Health | July 01, 2015

Keto_diet_benefits

 

 

It’s been about 2 years since I was introduced to Keto diet and began to experience and understand it’s benefits. I went in and out of Keto a few times to experiment and learn the workings of this lifestyle. I think that the Keto diet can come across as extreme and is not for everybody, however I have decided to get back on the horse and give it a longer run this time. The number one thing I love about this diet is the amount of sustainable energy it gives me throughout the day. Even though my earn your carbs diet has already been giving me plenty of energy to begin with, it’s still nothing in comparison to being on Keto. It feels like you have more clarity and you feel fresh the entire day, no matter how hard you work.

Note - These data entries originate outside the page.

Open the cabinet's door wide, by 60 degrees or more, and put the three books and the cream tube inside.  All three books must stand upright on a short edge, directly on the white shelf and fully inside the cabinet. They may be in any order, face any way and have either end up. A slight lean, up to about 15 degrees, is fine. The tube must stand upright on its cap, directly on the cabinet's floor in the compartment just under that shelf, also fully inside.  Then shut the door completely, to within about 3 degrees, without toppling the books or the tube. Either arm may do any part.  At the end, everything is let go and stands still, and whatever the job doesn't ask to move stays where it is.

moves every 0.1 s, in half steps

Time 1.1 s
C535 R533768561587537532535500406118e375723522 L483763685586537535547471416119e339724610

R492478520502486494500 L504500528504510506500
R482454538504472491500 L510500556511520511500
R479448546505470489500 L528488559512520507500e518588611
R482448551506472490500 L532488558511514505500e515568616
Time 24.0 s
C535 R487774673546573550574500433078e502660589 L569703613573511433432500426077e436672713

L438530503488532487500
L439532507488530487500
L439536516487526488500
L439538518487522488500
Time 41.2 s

This is the most important reason for me right now, because I have a lot going on and I need to be 100% focused on my work.  I can use the extra energy, especially now during the summer when the heat slows me down, I’m excited to turn on the highly efficient fat burning mode and boost my metabolism.

 

What is a Ketogenic Diet?

The most simple way to describe this diet/lifestyle, a ketogenic diet causes the body’s liver to produce ketone bodies, which results in utilizing fat instead of glucose as a primary source of energy. Restriction of carbs is necessary in order to trigger the ketone bodies production, and the amount of carbs should not exceed 20g a day. The ratio of Fat vs Protein and Carbs is very important.

Generally, the macronutrient ratio varies within the following ranges:

60-75% of calories from fat (or even more)
15-30% of calories from protein, and
5-10% of calories from carbs

 

What are the major benefits of Ketogenic Diet?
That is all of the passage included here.